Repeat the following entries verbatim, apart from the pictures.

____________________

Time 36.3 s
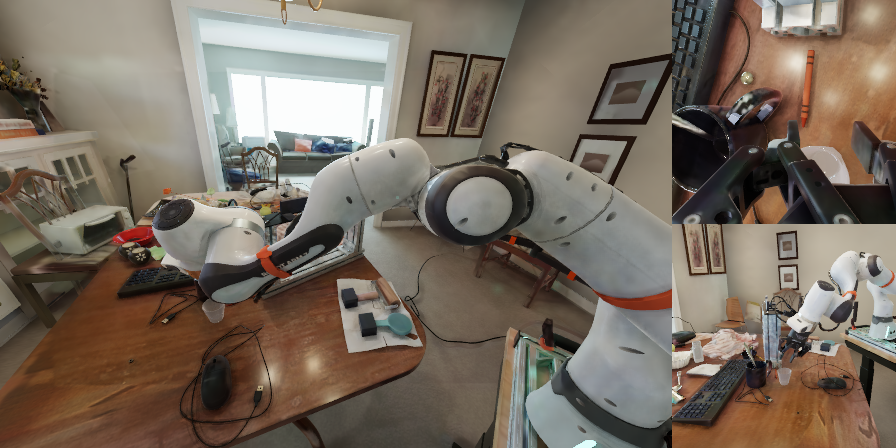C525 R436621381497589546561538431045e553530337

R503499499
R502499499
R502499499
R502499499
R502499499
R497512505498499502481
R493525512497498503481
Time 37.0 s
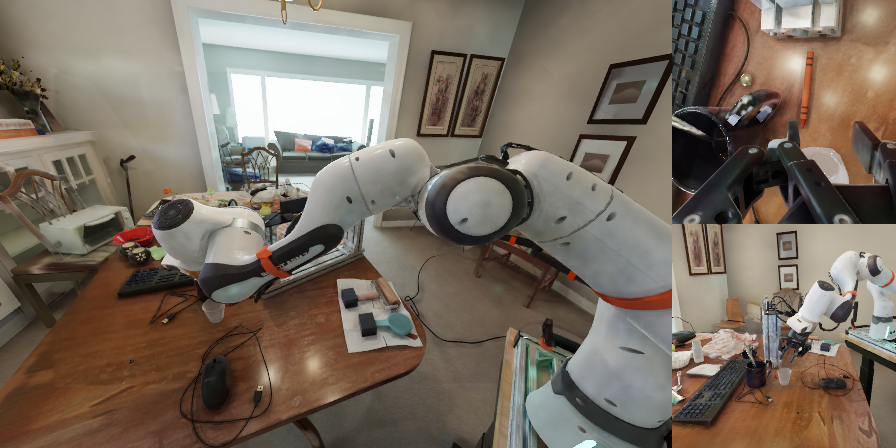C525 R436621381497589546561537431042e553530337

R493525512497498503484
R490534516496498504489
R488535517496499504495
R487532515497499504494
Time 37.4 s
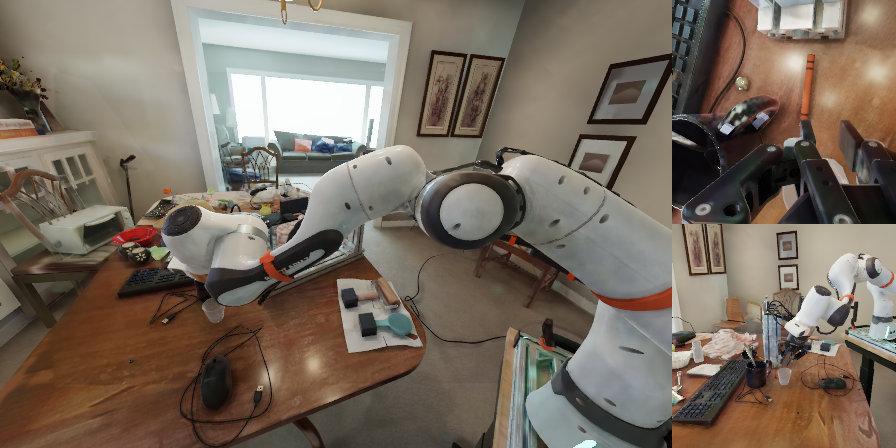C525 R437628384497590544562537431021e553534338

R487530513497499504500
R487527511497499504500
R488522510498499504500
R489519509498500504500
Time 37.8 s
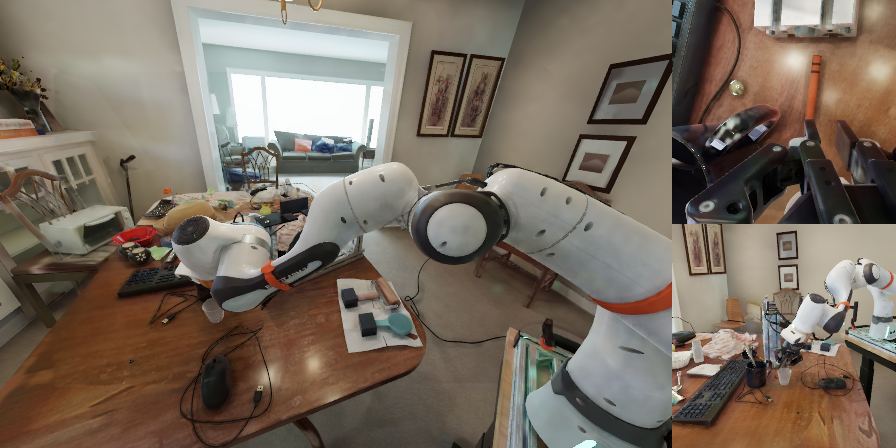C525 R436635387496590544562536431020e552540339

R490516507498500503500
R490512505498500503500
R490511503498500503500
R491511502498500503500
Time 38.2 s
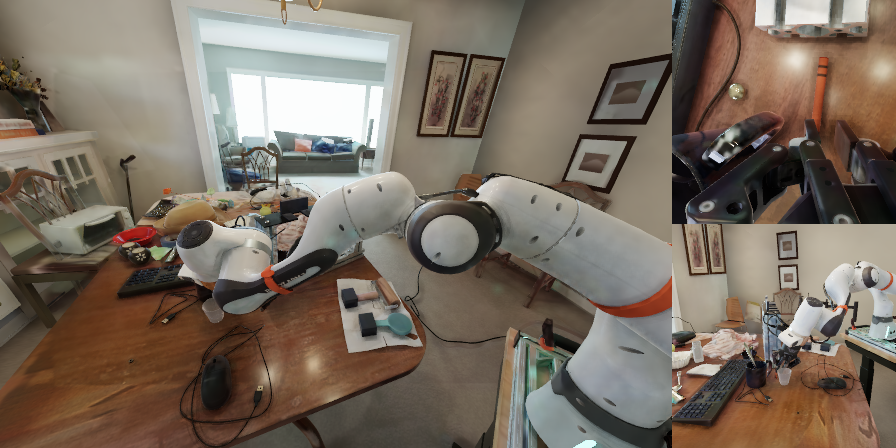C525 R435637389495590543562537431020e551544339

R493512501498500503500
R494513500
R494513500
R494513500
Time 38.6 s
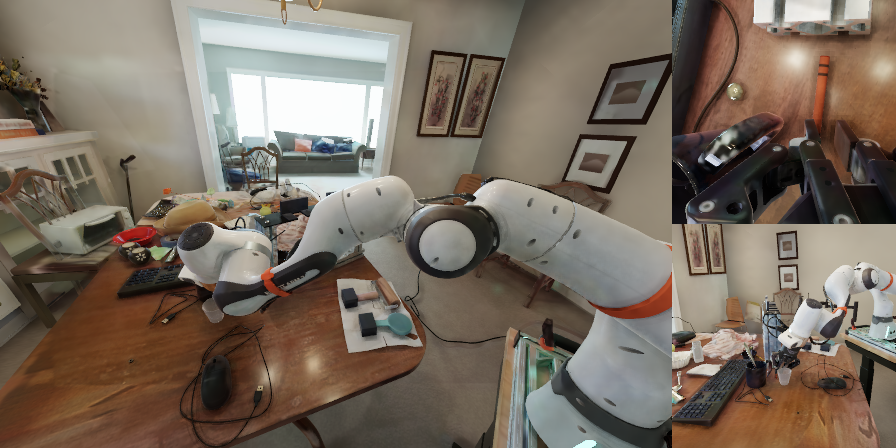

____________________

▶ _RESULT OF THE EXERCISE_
Time 36.3 s
C525 R436621381497589546561538431045e553530337

R503499499
R502499499
R502499499
R502499499
R502499499
R497512505498499502481
R493525512497498503481
Time 37.0 s
C525 R436621381497589546561537431042e553530337

R493525512497498503484
R490534516496498504489
R488535517496499504495
R487532515497499504494
Time 37.4 s
C525 R437628384497590544562537431021e553534338

R487530513497499504500
R487527511497499504500
R488522510498499504500
R489519509498500504500
Time 37.8 s
C525 R436635387496590544562536431020e552540339

R490516507498500503500
R490512505498500503500
R490511503498500503500
R491511502498500503500
Time 38.2 s
C525 R435637389495590543562537431020e551544339

R493512501498500503500
R494513500
R494513500
R494513500
Time 38.6 s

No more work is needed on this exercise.